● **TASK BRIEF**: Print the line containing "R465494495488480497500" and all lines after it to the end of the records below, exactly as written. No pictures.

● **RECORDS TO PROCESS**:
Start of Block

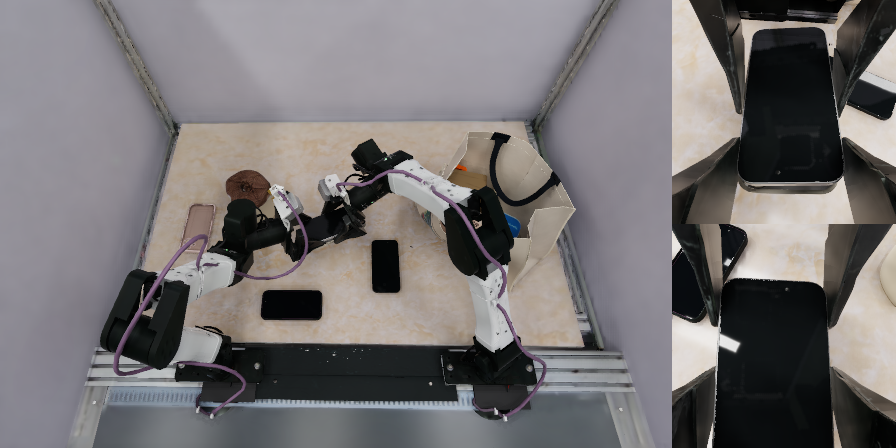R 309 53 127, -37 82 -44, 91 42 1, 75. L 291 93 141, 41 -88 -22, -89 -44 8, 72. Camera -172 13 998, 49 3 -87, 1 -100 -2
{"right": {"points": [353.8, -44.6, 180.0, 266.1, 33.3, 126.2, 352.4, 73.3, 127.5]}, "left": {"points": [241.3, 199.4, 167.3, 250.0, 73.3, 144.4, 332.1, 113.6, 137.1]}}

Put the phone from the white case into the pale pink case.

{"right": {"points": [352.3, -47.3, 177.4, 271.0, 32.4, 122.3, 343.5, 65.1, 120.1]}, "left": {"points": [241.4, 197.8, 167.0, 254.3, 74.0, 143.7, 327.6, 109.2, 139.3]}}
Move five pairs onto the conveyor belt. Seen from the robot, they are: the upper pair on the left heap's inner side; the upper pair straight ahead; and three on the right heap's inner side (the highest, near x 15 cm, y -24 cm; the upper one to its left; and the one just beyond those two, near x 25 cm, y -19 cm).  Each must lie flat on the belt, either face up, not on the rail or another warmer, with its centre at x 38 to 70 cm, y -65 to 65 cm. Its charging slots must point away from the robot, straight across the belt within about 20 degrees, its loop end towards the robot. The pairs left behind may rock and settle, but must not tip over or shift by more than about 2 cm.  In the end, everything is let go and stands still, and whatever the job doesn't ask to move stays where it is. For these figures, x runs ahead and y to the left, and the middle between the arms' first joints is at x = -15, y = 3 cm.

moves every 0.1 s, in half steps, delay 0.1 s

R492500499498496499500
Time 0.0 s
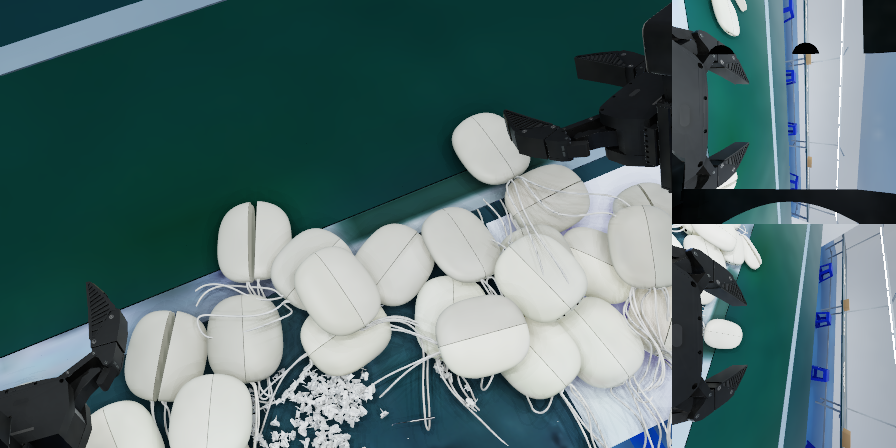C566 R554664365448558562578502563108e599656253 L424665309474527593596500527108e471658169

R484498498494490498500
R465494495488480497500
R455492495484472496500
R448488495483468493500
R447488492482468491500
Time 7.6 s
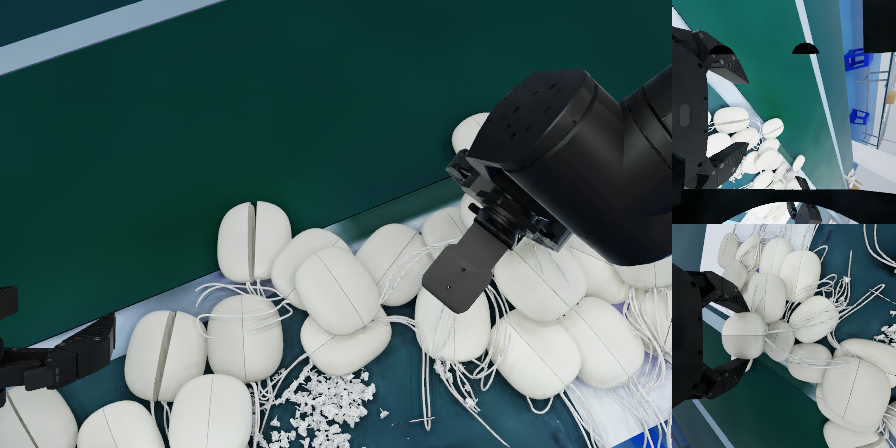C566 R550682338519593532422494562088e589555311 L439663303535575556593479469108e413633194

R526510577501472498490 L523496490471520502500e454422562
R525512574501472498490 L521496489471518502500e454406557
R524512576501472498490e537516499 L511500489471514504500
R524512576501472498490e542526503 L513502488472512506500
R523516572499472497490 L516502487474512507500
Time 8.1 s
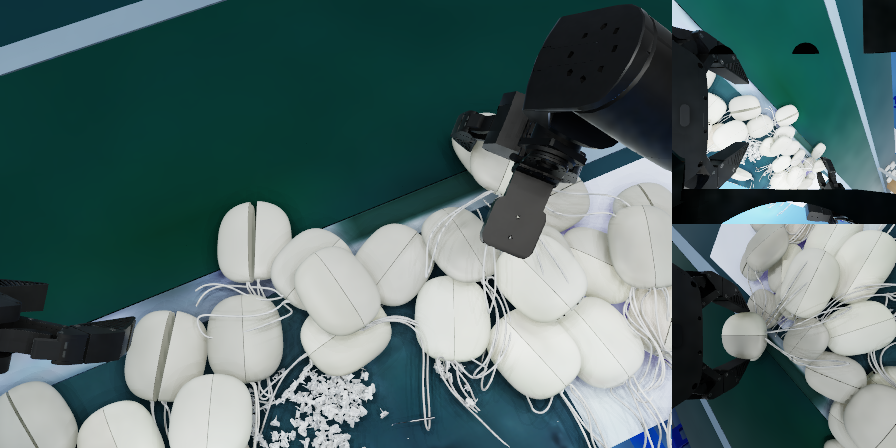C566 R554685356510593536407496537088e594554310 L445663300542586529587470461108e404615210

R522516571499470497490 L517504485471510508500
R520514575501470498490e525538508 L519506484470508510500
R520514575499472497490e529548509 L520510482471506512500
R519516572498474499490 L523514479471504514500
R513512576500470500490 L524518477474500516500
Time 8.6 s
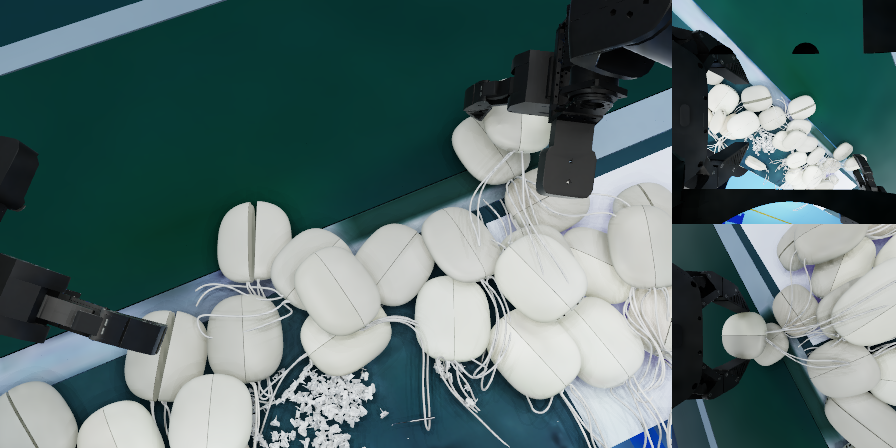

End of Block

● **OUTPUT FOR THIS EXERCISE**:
R465494495488480497500
R455492495484472496500
R448488495483468493500
R447488492482468491500
Time 7.6 s
C566 R550682338519593532422494562088e589555311 L439663303535575556593479469108e413633194

R526510577501472498490 L523496490471520502500e454422562
R525512574501472498490 L521496489471518502500e454406557
R524512576501472498490e537516499 L511500489471514504500
R524512576501472498490e542526503 L513502488472512506500
R523516572499472497490 L516502487474512507500
Time 8.1 s
C566 R554685356510593536407496537088e594554310 L445663300542586529587470461108e404615210

R522516571499470497490 L517504485471510508500
R520514575501470498490e525538508 L519506484470508510500
R520514575499472497490e529548509 L520510482471506512500
R519516572498474499490 L523514479471504514500
R513512576500470500490 L524518477474500516500
Time 8.6 s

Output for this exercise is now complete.